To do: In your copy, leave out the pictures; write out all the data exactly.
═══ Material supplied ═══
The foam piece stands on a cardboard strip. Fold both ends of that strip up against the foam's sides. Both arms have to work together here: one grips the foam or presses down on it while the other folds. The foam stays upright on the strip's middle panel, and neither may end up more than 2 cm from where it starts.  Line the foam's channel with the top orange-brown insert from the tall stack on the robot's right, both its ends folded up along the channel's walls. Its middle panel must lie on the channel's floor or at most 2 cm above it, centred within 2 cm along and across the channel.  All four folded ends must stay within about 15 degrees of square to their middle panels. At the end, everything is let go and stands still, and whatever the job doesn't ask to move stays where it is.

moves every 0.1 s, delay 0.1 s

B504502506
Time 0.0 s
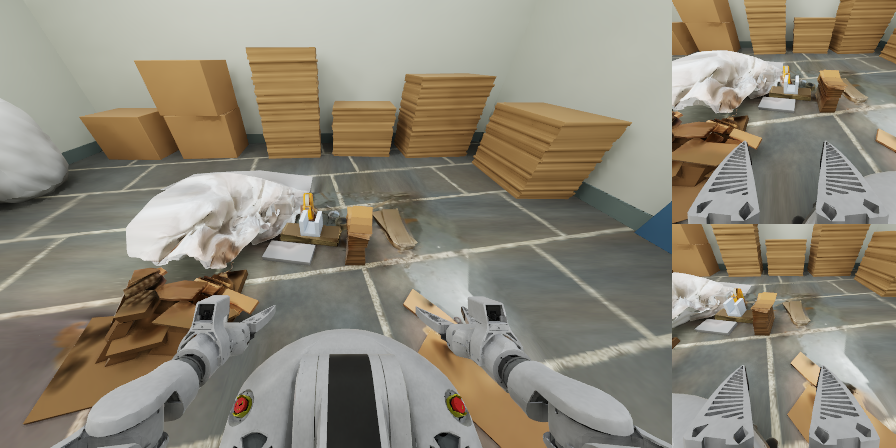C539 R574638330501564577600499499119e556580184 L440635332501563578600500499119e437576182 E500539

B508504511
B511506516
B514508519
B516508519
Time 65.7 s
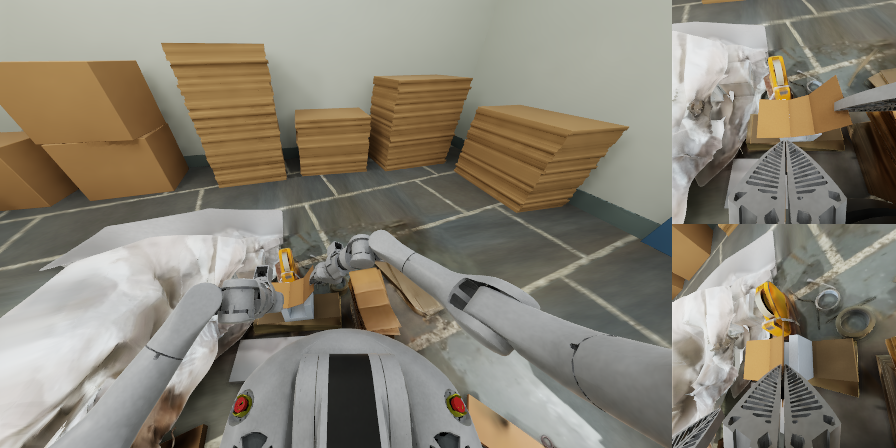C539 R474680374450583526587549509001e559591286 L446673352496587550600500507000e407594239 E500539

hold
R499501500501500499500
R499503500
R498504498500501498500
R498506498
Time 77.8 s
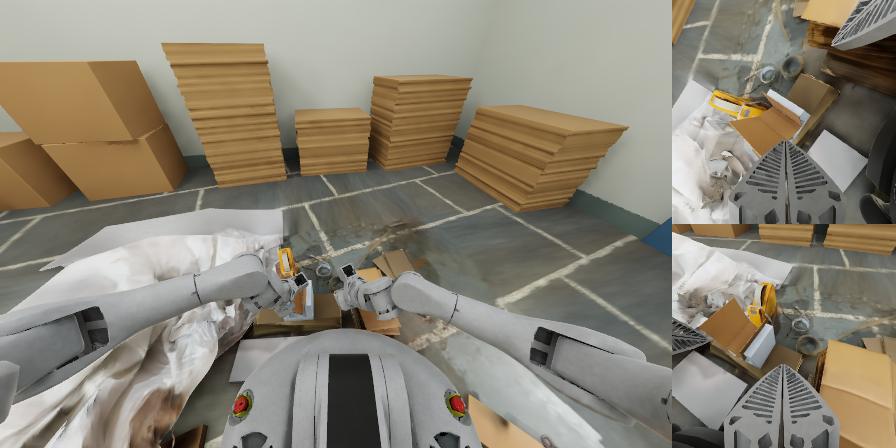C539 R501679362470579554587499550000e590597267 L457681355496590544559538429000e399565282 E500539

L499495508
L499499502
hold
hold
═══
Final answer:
The foam piece stands on a cardboard strip. Fold both ends of that strip up against the foam's sides. Both arms have to work together here: one grips the foam or presses down on it while the other folds. The foam stays upright on the strip's middle panel, and neither may end up more than 2 cm from where it starts.  Line the foam's channel with the top orange-brown insert from the tall stack on the robot's right, both its ends folded up along the channel's walls. Its middle panel must lie on the channel's floor or at most 2 cm above it, centred within 2 cm along and across the channel.  All four folded ends must stay within about 15 degrees of square to their middle panels. At the end, everything is let go and stands still, and whatever the job doesn't ask to move stays where it is.

moves every 0.1 s, delay 0.1 s

B504502506
Time 0.0 s
C539 R574638330501564577600499499119e556580184 L440635332501563578600500499119e437576182 E500539

B508504511
B511506516
B514508519
B516508519
Time 65.7 s
C539 R474680374450583526587549509001e559591286 L446673352496587550600500507000e407594239 E500539

hold
R499501500501500499500
R499503500
R498504498500501498500
R498506498
Time 77.8 s
C539 R501679362470579554587499550000e590597267 L457681355496590544559538429000e399565282 E500539

L499495508
L499499502
hold
hold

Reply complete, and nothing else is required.